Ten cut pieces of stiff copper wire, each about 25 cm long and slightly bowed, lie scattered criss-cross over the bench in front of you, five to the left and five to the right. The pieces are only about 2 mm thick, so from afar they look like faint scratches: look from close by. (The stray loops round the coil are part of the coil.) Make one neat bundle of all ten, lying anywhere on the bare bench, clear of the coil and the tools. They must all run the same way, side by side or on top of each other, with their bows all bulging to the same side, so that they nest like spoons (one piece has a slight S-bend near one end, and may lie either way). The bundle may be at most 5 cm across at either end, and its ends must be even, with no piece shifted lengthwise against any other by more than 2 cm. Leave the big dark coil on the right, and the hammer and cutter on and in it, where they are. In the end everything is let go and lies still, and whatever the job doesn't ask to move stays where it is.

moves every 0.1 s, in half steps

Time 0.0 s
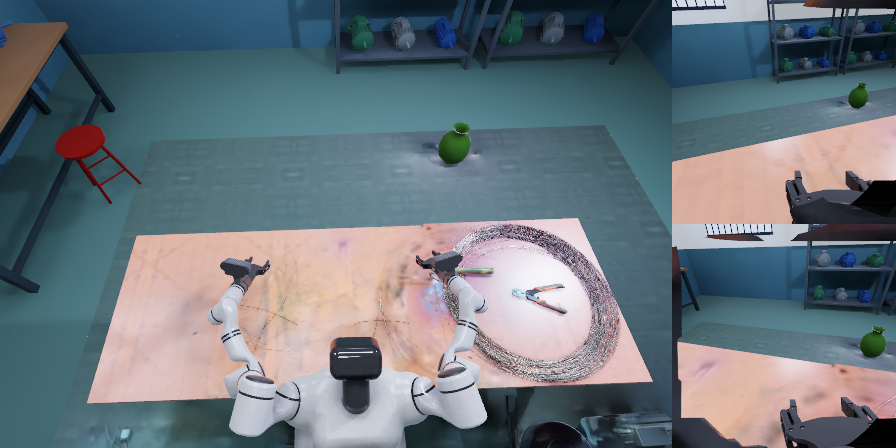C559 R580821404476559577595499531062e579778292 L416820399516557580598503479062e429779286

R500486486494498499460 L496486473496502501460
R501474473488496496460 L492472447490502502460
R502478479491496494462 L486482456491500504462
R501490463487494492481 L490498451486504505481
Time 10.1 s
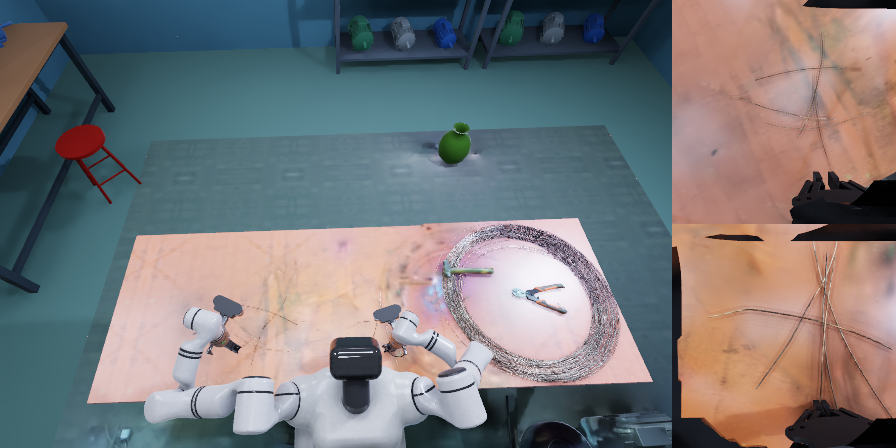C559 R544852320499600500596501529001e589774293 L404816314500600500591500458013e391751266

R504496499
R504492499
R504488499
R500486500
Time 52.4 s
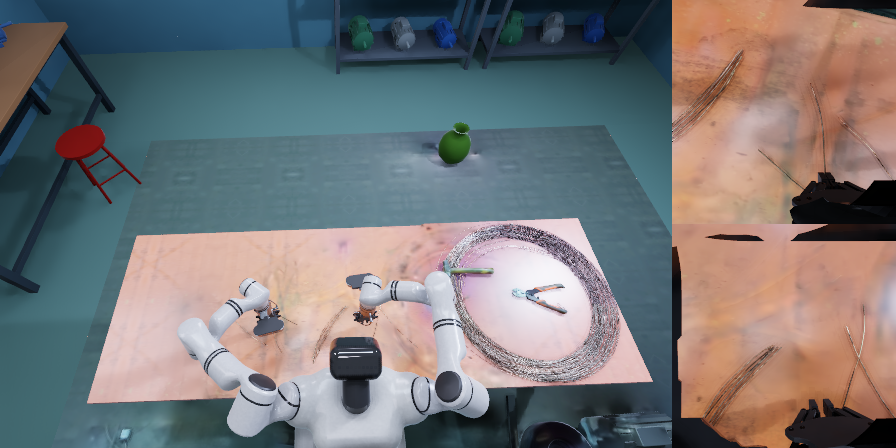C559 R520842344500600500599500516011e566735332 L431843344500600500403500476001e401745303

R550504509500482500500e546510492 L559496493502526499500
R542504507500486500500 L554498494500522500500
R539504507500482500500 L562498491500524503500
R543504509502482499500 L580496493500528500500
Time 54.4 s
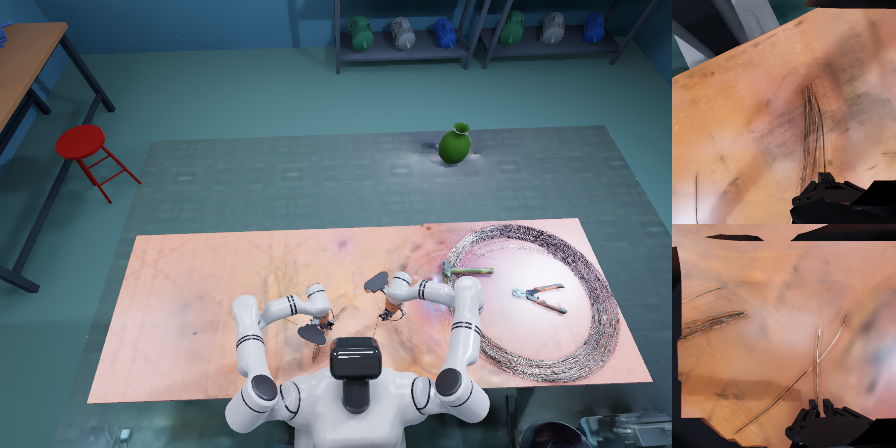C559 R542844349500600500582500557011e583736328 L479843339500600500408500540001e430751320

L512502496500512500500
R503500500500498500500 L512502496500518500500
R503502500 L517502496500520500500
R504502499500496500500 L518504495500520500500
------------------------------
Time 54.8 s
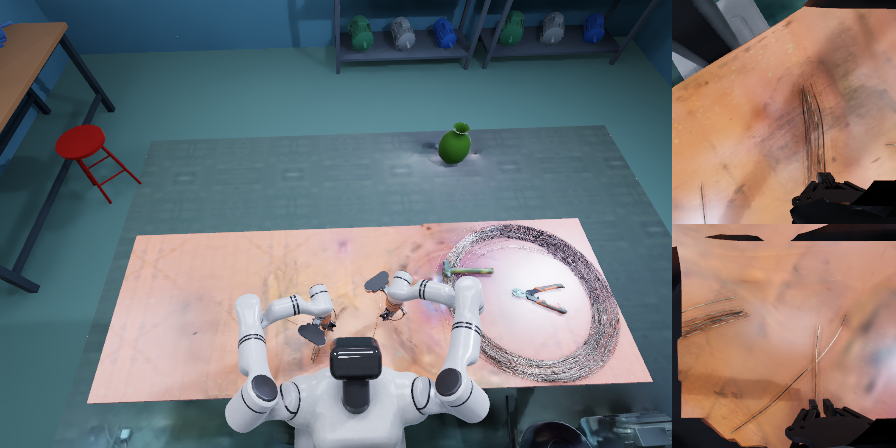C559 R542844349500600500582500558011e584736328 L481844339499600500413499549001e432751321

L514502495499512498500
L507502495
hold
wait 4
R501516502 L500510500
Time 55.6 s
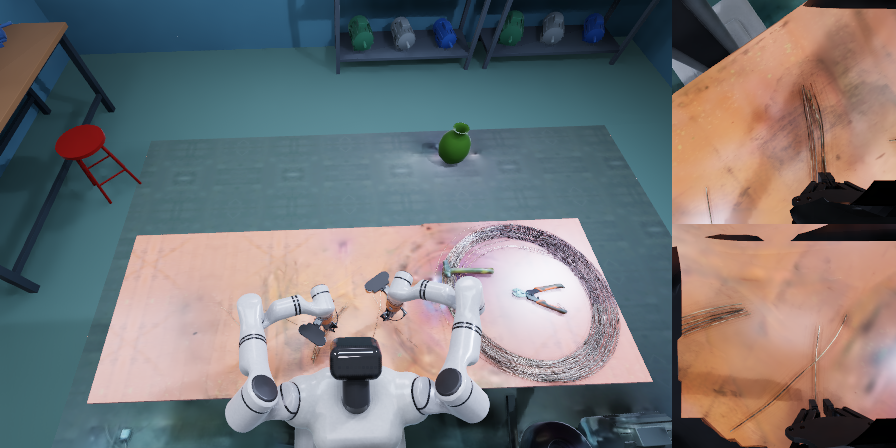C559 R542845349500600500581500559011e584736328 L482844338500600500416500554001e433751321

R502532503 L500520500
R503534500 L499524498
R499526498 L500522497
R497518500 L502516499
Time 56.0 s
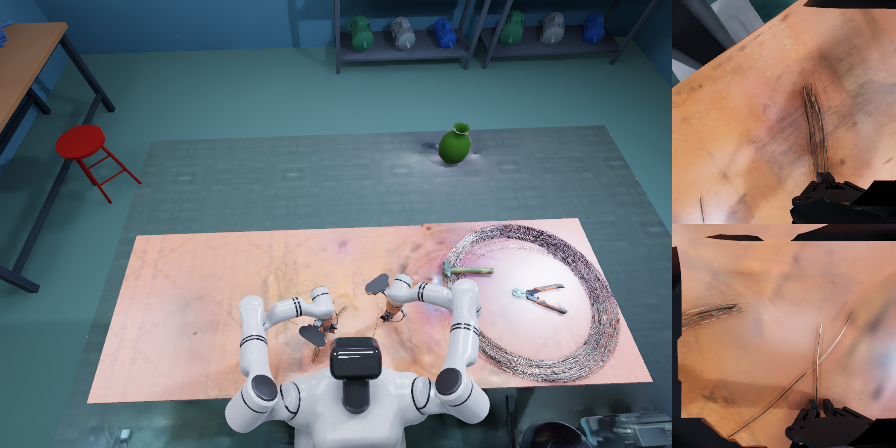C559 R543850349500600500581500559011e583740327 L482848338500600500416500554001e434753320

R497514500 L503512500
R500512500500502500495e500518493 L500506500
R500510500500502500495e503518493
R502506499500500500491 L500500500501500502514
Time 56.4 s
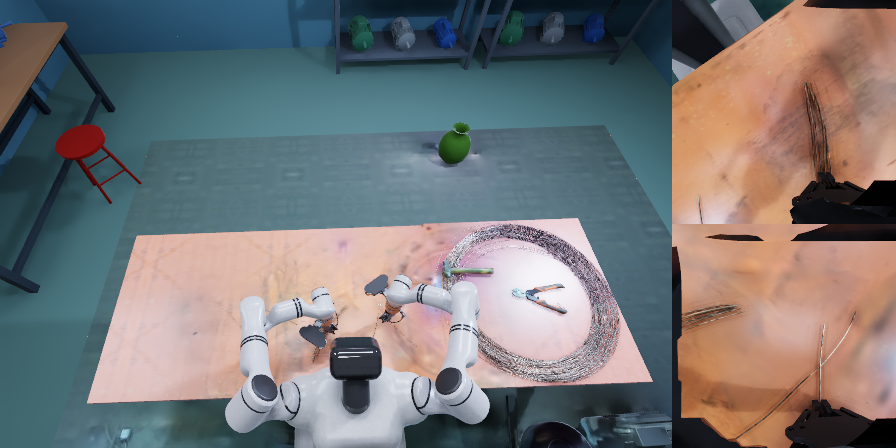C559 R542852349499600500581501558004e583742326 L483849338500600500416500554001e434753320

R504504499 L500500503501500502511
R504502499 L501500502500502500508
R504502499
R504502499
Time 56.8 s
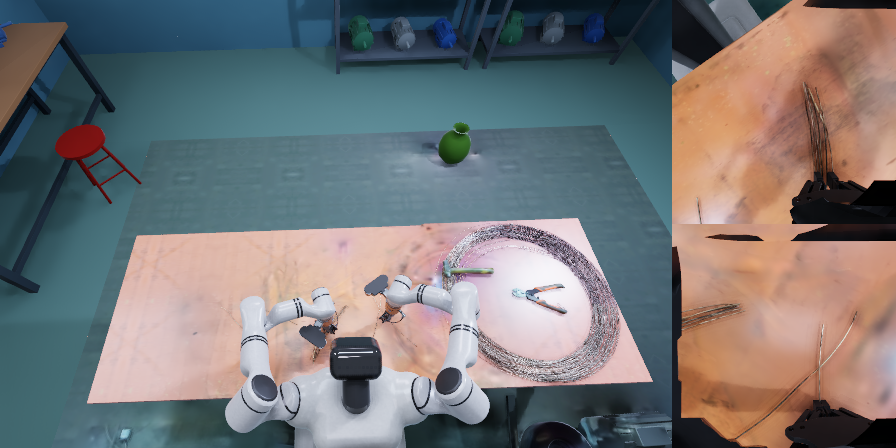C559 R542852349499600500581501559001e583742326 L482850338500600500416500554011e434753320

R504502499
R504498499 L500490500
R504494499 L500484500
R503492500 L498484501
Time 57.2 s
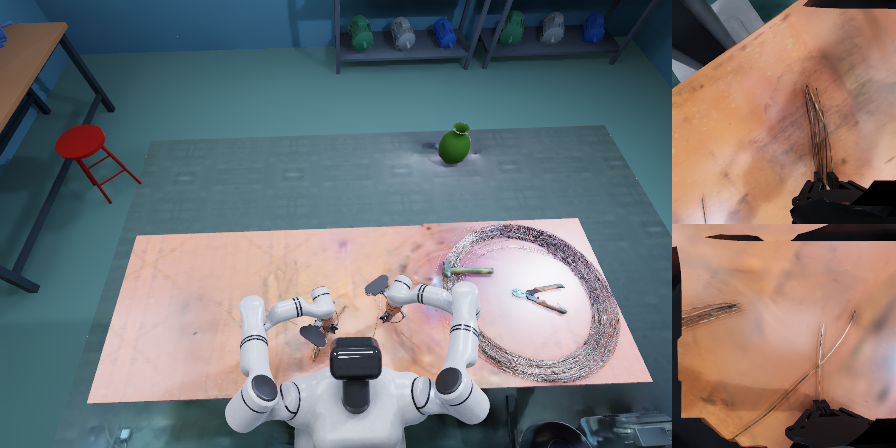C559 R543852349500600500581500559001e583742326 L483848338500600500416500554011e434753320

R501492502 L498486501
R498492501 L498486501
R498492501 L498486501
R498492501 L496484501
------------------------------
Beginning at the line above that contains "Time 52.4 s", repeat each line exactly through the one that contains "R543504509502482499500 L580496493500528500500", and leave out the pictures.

Time 52.4 s
C559 R520842344500600500599500516011e566735332 L431843344500600500403500476001e401745303

R550504509500482500500e546510492 L559496493502526499500
R542504507500486500500 L554498494500522500500
R539504507500482500500 L562498491500524503500
R543504509502482499500 L580496493500528500500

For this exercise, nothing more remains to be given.